RoMan, the Army Research Laboratory's robotic manipulator, considers the best way to grasp and move a tree branch at the Adelphi Laboratory Center, in Maryland.

Evan Ackerman
LightGreen

This article is part of our special report on AI, “The Great AI Reckoning.

"I should probably not be standing this close," I think to myself, as the robot slowly approaches a large tree branch on the floor in front of me. It's not the size of the branch that makes me nervous—it's that the robot is operating autonomously, and that while I know what it's supposed to do, I'm not entirely sure what it will do. If everything works the way the roboticists at the U.S. Army Research Laboratory (ARL) in Adelphi, Md., expect, the robot will identify the branch, grasp it, and drag it out of the way. These folks know what they're doing, but I've spent enough time around robots that I take a small step backwards anyway.
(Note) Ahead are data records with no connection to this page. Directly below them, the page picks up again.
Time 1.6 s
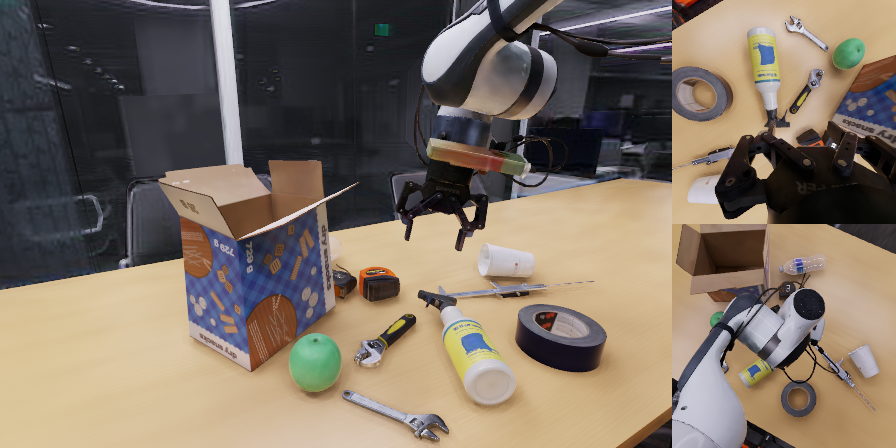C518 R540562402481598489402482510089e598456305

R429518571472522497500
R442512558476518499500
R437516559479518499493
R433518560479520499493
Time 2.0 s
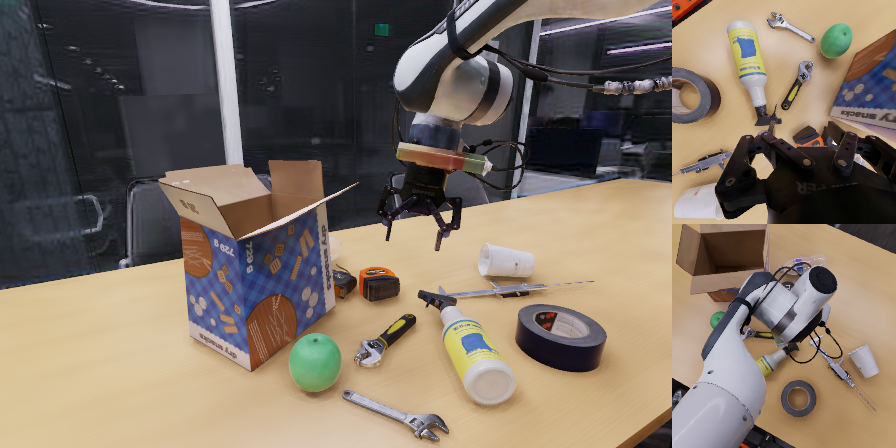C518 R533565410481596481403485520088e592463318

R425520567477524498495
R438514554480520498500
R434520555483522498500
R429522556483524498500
The robot, named RoMan, for Robotic Manipulator, is about the size of a large lawn mower, with a tracked base that helps it handle most kinds of terrain. At the front, it has a squat torso equipped with cameras and depth sensors, as well as a pair of arms that were harvested from a prototype disaster-response robot originally developed at NASA's Jet Propulsion Laboratory for a DARPA robotics competition. RoMan's job today is roadway clearing, a multistep task that ARL wants the robot to complete as autonomously as possible. Instead of instructing the robot to grasp specific objects in specific ways and move them to specific places, the operators tell RoMan to "go clear a path." It's then up to the robot to make all the decisions necessary to achieve that objective.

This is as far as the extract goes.